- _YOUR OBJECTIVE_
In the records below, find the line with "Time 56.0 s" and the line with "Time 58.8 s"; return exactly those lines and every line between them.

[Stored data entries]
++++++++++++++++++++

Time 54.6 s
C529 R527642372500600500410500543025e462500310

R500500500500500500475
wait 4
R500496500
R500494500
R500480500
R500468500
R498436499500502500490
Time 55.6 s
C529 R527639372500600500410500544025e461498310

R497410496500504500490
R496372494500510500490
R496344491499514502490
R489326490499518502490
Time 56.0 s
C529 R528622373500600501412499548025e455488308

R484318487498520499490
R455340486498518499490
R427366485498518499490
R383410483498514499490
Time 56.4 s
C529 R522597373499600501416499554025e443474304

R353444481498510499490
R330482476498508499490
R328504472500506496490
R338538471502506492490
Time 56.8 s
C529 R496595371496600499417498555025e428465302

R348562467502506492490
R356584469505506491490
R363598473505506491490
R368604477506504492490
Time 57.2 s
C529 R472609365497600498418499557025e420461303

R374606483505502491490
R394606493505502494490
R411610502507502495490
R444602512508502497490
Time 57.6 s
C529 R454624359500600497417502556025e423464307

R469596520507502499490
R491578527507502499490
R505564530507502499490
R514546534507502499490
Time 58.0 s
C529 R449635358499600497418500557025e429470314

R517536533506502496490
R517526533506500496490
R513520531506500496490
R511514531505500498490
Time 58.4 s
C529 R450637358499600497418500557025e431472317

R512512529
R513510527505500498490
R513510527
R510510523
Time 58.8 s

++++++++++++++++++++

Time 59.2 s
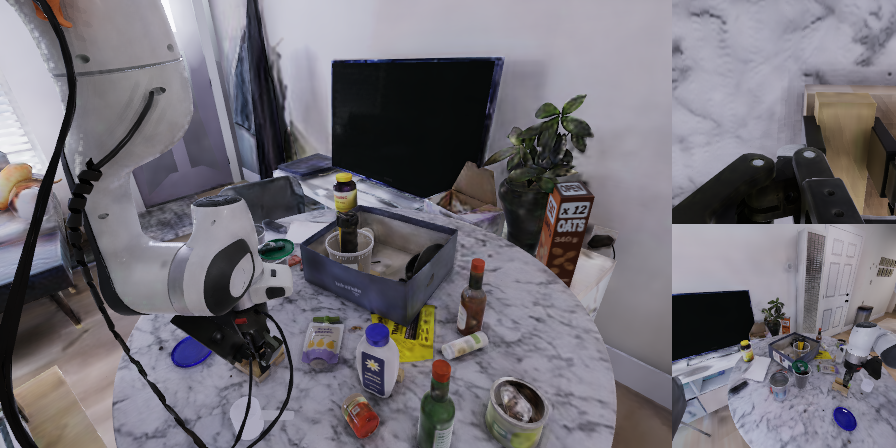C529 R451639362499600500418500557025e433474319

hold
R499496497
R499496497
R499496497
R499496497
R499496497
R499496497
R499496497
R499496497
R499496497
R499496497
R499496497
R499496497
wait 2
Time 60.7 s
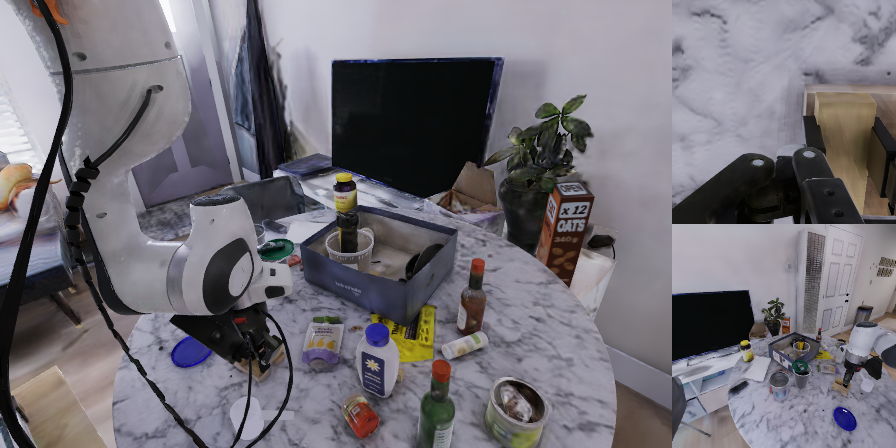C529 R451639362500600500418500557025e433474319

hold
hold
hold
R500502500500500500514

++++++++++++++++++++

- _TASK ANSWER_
Time 56.0 s
C529 R528622373500600501412499548025e455488308

R484318487498520499490
R455340486498518499490
R427366485498518499490
R383410483498514499490
Time 56.4 s
C529 R522597373499600501416499554025e443474304

R353444481498510499490
R330482476498508499490
R328504472500506496490
R338538471502506492490
Time 56.8 s
C529 R496595371496600499417498555025e428465302

R348562467502506492490
R356584469505506491490
R363598473505506491490
R368604477506504492490
Time 57.2 s
C529 R472609365497600498418499557025e420461303

R374606483505502491490
R394606493505502494490
R411610502507502495490
R444602512508502497490
Time 57.6 s
C529 R454624359500600497417502556025e423464307

R469596520507502499490
R491578527507502499490
R505564530507502499490
R514546534507502499490
Time 58.0 s
C529 R449635358499600497418500557025e429470314

R517536533506502496490
R517526533506500496490
R513520531506500496490
R511514531505500498490
Time 58.4 s
C529 R450637358499600497418500557025e431472317

R512512529
R513510527505500498490
R513510527
R510510523
Time 58.8 s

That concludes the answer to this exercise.